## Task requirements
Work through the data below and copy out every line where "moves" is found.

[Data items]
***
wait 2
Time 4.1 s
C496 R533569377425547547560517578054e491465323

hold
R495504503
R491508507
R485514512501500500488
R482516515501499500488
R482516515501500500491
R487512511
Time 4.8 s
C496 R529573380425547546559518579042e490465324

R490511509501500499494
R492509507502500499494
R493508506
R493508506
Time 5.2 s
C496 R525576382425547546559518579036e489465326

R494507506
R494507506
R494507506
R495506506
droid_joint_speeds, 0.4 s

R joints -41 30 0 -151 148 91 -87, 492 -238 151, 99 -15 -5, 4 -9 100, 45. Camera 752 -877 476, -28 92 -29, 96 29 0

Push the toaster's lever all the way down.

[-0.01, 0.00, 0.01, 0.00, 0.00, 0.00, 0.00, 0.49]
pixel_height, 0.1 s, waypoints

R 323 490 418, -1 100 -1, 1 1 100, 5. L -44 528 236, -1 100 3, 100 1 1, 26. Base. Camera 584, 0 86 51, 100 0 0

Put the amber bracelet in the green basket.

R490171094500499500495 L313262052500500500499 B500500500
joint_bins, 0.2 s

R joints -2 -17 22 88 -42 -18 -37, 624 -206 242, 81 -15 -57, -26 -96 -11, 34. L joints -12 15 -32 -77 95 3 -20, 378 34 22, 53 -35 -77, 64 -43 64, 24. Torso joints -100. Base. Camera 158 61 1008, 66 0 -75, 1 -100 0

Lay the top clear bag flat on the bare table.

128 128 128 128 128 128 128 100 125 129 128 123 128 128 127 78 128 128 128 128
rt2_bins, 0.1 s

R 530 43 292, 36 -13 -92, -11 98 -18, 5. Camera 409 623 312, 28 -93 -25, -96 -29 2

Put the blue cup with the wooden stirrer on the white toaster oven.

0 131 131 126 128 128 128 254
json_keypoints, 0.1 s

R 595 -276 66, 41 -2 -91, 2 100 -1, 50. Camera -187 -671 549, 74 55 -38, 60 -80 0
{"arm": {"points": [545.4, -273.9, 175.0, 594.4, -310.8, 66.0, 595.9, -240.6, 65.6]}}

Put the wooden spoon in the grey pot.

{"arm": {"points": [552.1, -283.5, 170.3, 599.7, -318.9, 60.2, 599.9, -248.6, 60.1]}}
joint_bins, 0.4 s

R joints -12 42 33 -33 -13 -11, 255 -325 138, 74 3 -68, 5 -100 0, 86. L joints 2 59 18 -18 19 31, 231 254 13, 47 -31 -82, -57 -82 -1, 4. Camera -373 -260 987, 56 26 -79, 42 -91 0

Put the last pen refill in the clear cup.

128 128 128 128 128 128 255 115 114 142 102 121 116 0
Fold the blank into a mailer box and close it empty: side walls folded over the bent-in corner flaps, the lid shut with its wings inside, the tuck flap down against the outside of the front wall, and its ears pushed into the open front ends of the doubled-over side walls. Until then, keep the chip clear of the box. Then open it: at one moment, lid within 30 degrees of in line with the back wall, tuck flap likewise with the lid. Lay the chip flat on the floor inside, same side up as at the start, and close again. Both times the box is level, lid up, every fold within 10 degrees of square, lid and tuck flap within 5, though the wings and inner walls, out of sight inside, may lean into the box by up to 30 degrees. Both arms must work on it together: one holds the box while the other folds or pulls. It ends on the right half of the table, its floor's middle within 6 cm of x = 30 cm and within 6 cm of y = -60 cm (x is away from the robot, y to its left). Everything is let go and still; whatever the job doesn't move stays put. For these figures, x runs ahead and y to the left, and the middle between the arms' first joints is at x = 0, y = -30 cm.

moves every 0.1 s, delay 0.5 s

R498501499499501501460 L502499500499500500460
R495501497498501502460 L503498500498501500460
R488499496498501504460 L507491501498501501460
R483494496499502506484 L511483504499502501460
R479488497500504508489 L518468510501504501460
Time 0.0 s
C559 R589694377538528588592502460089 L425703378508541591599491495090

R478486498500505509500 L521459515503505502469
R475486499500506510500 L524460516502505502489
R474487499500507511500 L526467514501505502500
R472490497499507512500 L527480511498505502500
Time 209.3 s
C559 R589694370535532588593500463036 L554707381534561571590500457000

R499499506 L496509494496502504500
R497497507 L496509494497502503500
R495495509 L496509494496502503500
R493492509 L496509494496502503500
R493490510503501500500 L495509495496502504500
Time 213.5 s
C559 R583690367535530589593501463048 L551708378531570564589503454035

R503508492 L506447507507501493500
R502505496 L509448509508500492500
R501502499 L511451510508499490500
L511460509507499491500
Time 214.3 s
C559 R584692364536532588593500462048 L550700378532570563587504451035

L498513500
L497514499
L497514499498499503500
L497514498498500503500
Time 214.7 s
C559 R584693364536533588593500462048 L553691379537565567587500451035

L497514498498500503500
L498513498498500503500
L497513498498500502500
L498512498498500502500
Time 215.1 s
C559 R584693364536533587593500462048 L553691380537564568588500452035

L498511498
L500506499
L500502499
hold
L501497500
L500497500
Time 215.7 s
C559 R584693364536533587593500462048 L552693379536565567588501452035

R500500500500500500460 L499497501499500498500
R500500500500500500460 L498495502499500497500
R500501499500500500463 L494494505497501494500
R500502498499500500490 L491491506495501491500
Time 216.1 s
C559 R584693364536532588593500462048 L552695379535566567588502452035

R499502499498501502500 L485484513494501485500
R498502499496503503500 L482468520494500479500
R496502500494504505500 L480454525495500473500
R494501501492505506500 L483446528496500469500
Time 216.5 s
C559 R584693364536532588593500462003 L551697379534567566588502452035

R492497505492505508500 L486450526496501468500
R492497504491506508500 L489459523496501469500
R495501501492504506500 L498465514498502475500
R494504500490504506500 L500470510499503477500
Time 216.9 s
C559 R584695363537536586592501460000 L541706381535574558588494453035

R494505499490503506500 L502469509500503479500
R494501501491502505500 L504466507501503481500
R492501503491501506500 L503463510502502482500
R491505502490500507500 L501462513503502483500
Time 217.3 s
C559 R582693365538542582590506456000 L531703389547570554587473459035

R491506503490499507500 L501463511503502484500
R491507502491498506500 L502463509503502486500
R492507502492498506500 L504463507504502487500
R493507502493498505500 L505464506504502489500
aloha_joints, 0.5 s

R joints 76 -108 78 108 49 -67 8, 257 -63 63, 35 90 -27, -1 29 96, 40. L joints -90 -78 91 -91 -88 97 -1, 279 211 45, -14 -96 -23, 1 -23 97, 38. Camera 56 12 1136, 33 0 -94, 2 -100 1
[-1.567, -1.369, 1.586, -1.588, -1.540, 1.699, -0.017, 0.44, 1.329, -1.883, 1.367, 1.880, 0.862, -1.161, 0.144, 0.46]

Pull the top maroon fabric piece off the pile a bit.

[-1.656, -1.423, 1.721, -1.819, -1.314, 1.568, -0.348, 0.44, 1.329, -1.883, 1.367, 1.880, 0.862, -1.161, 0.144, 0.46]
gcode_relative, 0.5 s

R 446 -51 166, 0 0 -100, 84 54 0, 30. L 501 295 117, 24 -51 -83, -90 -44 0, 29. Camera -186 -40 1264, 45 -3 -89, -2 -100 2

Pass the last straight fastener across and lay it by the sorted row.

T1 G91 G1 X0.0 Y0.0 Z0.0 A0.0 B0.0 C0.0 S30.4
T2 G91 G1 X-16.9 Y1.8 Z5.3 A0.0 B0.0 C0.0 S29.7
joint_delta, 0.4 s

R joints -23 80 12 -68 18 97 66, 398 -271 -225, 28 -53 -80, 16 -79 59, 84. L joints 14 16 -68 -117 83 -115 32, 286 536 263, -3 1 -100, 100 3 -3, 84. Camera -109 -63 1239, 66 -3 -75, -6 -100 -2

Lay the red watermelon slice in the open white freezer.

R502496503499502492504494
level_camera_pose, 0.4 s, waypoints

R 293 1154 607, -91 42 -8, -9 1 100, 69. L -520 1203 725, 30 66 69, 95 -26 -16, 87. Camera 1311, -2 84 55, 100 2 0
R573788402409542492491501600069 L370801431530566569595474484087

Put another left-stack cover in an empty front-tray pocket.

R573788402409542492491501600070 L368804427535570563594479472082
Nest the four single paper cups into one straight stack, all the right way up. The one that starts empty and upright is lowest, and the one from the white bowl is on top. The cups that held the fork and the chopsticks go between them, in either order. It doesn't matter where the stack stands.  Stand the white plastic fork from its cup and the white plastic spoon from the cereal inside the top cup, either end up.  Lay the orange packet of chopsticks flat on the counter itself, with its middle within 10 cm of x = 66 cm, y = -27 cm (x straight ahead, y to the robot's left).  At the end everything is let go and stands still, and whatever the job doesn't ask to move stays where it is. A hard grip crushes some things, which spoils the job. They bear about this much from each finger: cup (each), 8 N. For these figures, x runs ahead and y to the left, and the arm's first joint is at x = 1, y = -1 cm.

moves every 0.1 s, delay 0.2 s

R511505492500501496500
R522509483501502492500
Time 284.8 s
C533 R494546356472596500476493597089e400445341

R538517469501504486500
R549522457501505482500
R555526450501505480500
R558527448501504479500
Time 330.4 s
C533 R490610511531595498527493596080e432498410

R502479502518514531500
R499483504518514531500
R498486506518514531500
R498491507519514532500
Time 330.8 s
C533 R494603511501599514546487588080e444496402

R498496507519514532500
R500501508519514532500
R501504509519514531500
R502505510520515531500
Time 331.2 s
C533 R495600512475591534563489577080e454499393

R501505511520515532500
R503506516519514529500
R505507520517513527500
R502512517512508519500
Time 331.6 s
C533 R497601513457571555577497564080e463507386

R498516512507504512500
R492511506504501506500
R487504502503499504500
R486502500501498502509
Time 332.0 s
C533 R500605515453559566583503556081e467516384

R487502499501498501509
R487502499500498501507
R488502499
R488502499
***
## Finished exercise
moves every 0.1 s, delay 0.5 s
moves every 0.1 s, delay 0.2 s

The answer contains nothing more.